Sainte Marguerite sortant du ventre du dragon
SANTI Raffaello dit RAPHAEL (dit) 
et PIPPI Giulio, Musée du Louvre.

Marguerite symbole de pureté, dont le prénom signifie Pierre blanche ou perle lutte contre le Diable qui prend forme de dragon ou d'un noir ! Et elle triomphe de cette noirceur démoniaque et putride par le signe de la Croix. 

Jacques de Voragine précise même sans trop y croire, signe qu'il ne donne pas sens à ce qu'il rapporte :

"../.. ou bien, d'après ce qu'on lit ailleurs, il (le dragon) lui mit sa gueule sur la tête et la langue sur le talon et l’avala à l’instant; mais pendant qu'il voulait l’absorber, elle se munit du signe de la croix; ce qui fit crever le dragon, et la vierge sortit saine et sauve. Mais ce qu'on rapporte du dragon qui la dévora et qui creva est regardé comme apocryphe et de peu de valeur."

Épisode illustré sur le tableau ci-contre où l'on voit Marguerite s'extraire des entrailles rouges du dragon.
 
Nous avons analysé un autre tableau présent dans Notre Dame du Cros montrant la Vierge transportée par les anges, assise sur sa maison noire ; maison noire aussi présente sur un médaillon de Notre Dame de Marceille.

Après la phase noire de la putréfaction, l'alchimiste qui a travaillé sa matière, assimilée au dragon espère voir naître la couleur blanche de l'albedo. Telle  Marguerite, la pure et la blanche perle, une nouvelle lumière source d'espérance naîtra de la noirceur .








Pour ceux d'ailleurs en qui subsisterait un petit doute, le peintre n' a pas manqué de matérialiser au sol un rond sombre qui n'est pas un trou car Marguerite pose les pieds dessus, mais le rappel de cette terre noire intimement liée au dragon et que l'on retrouve aussi aux pieds du Saint-Michel présent dans Notre-Dame de Marceille.

Ainsi, ce tableau à priori sans importance, se révèle-t-il d'une très grande richesse symbolique.

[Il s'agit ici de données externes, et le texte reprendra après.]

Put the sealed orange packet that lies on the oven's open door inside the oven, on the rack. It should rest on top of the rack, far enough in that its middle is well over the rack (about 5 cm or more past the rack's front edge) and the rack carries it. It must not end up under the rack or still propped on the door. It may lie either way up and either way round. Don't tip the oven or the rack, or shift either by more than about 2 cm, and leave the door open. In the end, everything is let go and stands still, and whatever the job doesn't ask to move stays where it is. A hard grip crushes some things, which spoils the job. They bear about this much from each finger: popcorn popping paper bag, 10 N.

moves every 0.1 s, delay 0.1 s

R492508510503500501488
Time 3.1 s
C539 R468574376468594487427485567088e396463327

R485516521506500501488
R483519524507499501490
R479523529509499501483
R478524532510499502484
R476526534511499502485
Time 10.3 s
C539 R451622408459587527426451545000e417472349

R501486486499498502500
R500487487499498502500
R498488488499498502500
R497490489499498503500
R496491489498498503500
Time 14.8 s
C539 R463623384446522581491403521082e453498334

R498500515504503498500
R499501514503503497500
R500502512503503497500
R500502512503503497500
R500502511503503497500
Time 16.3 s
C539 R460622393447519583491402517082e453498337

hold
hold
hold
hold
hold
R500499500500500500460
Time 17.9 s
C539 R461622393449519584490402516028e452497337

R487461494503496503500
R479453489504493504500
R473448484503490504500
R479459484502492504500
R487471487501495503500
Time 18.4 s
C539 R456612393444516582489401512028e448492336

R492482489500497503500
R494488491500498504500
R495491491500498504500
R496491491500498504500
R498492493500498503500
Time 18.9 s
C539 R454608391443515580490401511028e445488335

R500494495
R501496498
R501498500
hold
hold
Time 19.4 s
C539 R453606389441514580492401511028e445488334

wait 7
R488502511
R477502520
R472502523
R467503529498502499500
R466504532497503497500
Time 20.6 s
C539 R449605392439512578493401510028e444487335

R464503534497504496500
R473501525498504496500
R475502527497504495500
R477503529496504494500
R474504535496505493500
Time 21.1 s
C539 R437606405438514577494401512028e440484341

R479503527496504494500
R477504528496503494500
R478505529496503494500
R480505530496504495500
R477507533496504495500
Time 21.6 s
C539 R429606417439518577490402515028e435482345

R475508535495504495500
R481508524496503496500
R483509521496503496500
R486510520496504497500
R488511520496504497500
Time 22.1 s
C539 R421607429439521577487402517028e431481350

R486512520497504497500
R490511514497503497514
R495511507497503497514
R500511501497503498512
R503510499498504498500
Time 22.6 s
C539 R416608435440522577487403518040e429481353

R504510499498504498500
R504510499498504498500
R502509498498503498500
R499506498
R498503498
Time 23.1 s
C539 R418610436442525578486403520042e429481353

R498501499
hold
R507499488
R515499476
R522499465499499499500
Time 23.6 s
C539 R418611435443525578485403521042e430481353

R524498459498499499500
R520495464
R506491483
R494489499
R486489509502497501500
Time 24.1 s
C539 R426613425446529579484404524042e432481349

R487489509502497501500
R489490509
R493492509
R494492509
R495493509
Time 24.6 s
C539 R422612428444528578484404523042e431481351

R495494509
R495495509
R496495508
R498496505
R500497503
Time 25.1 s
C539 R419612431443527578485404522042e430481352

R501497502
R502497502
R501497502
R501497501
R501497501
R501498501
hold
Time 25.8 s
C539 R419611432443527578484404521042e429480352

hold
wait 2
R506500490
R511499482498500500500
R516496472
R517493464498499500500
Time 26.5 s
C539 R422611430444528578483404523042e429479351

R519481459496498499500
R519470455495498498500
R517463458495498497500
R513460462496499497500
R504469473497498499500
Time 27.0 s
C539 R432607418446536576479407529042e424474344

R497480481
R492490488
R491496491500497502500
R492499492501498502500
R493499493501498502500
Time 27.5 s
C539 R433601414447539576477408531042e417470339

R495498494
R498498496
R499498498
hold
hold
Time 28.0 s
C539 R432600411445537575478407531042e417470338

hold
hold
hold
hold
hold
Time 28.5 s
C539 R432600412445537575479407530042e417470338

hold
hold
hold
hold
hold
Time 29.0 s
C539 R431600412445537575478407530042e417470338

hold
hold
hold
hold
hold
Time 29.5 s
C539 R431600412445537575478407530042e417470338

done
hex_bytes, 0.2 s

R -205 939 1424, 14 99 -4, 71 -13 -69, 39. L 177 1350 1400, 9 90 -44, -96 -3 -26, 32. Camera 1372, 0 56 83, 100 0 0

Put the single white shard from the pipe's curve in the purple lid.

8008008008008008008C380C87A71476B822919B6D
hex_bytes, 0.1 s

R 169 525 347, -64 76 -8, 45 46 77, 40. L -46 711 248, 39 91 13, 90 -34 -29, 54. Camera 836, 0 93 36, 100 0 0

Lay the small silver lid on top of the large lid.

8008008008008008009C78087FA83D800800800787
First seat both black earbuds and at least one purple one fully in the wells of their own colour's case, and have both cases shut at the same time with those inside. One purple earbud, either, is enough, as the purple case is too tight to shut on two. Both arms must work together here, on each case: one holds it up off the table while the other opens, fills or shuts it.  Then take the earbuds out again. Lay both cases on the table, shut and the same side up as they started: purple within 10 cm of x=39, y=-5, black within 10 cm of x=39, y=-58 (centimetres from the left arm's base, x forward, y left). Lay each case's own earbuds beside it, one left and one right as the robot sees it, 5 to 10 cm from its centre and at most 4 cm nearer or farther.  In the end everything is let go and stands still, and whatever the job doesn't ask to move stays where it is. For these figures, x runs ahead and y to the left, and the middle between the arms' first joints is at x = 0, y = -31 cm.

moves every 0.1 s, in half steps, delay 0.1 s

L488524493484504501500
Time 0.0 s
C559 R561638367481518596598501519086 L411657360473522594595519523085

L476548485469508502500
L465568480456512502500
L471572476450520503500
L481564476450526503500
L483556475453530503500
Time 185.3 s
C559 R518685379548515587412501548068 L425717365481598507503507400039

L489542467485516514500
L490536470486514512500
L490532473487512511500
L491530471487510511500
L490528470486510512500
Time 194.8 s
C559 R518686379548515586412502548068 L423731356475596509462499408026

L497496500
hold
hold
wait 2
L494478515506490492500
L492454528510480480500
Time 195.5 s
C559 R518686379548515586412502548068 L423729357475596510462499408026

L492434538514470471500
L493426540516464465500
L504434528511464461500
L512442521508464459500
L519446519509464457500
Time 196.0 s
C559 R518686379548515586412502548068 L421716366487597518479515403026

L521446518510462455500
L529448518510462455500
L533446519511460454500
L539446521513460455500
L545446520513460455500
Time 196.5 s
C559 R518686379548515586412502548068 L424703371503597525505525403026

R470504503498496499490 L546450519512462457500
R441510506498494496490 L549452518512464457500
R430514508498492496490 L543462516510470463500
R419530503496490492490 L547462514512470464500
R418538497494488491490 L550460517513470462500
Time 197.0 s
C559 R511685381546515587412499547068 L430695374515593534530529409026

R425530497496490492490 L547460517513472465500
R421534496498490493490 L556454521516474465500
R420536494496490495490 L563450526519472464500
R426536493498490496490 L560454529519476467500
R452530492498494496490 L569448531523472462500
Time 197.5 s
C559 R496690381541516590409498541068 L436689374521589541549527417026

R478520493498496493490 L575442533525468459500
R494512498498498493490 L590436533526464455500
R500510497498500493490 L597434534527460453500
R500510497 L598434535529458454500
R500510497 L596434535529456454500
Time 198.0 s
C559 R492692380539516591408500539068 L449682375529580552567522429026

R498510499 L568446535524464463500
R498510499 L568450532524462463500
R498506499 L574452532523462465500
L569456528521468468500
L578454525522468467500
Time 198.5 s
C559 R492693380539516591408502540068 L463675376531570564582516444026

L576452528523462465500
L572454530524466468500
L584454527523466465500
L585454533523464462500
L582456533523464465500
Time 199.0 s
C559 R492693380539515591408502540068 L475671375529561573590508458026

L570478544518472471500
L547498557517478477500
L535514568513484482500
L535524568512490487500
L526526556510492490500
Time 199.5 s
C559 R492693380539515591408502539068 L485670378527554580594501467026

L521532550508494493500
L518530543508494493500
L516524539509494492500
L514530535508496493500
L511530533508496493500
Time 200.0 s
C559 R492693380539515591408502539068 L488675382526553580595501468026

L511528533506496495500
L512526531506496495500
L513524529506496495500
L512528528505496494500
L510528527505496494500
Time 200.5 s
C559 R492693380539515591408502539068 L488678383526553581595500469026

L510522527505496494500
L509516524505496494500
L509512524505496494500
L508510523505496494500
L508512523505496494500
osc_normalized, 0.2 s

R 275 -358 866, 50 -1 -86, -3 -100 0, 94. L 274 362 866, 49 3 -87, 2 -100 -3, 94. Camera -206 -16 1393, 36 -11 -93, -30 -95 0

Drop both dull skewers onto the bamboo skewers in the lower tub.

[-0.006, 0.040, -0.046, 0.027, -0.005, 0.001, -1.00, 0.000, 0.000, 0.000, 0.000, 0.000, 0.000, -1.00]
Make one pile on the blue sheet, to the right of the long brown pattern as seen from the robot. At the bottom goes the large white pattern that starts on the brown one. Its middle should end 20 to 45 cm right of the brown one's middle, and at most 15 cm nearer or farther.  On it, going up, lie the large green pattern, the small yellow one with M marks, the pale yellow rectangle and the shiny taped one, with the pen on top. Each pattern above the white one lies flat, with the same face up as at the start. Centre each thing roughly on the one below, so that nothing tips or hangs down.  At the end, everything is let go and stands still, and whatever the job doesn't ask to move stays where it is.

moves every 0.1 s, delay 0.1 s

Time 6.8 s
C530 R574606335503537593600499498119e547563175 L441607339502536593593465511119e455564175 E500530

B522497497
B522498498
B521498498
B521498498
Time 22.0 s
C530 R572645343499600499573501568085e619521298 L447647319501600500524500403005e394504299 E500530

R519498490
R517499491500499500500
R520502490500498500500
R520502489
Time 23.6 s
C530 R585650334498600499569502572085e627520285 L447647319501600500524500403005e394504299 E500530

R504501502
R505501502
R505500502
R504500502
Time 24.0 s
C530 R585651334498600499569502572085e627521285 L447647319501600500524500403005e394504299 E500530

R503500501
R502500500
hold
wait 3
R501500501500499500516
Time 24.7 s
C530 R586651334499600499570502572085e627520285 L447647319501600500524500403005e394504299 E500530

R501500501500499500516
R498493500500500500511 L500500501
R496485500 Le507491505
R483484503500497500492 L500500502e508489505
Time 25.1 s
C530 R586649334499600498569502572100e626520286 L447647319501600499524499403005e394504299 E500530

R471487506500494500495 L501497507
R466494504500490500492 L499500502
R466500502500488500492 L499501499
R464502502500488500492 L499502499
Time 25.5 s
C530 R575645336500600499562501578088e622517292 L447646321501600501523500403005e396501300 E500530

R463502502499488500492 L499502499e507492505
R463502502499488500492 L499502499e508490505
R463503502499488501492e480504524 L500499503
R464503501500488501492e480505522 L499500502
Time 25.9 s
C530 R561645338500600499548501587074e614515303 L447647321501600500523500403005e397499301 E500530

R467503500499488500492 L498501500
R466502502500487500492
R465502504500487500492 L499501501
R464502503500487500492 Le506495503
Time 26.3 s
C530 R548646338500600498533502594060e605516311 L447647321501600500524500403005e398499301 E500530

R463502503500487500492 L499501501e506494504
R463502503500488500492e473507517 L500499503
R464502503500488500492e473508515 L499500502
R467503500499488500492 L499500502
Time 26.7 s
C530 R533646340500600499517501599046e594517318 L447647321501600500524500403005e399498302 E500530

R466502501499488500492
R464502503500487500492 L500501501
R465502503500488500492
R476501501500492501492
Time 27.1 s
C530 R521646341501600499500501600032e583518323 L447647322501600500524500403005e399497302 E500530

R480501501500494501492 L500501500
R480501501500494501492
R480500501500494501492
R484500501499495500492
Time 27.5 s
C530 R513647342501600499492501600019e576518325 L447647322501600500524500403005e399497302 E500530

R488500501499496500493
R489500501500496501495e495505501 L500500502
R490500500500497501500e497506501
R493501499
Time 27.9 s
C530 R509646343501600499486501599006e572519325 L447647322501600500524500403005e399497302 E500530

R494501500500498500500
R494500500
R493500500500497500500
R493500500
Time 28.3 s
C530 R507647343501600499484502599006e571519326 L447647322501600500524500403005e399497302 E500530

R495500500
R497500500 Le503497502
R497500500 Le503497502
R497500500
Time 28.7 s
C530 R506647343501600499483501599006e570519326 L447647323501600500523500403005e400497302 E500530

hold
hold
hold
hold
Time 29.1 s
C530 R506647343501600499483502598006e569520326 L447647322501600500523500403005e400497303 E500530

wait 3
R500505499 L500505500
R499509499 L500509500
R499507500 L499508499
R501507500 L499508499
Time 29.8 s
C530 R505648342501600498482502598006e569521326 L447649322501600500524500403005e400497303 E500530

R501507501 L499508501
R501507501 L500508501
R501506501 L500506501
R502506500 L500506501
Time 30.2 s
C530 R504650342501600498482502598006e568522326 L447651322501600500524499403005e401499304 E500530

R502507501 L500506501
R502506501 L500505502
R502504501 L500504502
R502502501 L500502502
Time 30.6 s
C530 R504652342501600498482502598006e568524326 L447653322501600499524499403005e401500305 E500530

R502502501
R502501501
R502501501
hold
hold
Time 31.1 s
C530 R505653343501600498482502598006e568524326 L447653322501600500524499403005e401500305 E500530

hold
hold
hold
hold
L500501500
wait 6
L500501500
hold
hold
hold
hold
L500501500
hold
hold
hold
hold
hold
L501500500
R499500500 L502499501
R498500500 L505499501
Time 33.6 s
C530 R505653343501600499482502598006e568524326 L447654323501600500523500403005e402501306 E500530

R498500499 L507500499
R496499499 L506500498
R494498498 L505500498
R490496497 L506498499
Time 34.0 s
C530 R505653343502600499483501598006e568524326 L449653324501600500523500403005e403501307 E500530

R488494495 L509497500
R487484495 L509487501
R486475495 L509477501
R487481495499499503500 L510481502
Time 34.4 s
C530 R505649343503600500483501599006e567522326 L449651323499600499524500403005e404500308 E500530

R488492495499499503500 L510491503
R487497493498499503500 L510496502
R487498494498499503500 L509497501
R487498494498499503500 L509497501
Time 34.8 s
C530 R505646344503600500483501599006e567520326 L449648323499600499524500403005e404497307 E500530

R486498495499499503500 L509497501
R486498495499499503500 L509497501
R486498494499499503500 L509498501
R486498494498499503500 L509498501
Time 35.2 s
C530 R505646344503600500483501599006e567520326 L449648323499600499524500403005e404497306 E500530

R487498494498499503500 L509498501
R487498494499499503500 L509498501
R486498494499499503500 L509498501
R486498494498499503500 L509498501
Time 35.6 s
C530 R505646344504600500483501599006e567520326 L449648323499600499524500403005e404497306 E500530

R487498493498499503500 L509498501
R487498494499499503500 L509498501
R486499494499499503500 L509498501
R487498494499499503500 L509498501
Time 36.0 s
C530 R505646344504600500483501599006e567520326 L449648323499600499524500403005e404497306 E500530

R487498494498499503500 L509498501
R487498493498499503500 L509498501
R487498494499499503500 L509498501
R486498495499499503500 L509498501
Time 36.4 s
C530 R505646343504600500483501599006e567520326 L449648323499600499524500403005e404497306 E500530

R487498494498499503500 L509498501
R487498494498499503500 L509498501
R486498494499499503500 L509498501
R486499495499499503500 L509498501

On peut alors en tenter la lecture suivante : 

La très sainte trinité (illustrée par les trois boules du fauteuil d'Anne - trois boules aussi présentes sur l'église de Rennes-Les-Bains et sur lesquels on a tant écrit !)  est le siège de toute sagesse, de toute création. 

En son ineffable mystère naît la source de toute vie. 

En elle, s'épanouit la Grâce (Anne-Hanna signifie grâce en hébreu) qui ne saurait rester stérile, par adjonction de l'Esprit seront engendrés Marie comme St Jean.
 
Par l'entremise de la Grâce s'éclaircira aussi ce qui fut caché, et les hommes liront à livre ouvert l'enseignement divin. 

L'étincelle divine connaîtra sa rédemption, vivifiée d'eau et d'esprit (St Jean), elle s'extraira de sa gangue de boue, triomphera du noir Dragon et entamera son chemin de lumière en retrouvant d'abord l'éclat de la perle.





Message de sagesse et de spiritualité, guide infiniment précieux pour celui qui savait le lire, ce tableau n'entrait-il pas dans un ensemble qui dès le XVIIème siècle gardait pieusement illustrées les arcanes secrètes de la mystérieuse science des humbles et admiratifs serviteurs de Dieu ?

Christian Attard




Notes et sources :

(
1) Jacques de Voragine, La Légende dorée, Traduction de J.-B. M. Roze, GF-Flammarion, Paris, 1967
(2) Mauri Rabani, Martyrologium, éd. John McCulloh, Corpus Christianorum Continuatio Mediaeualis, XLIV, Turnhout, Typographi Editores Pontificii, 1979, pages 67-68.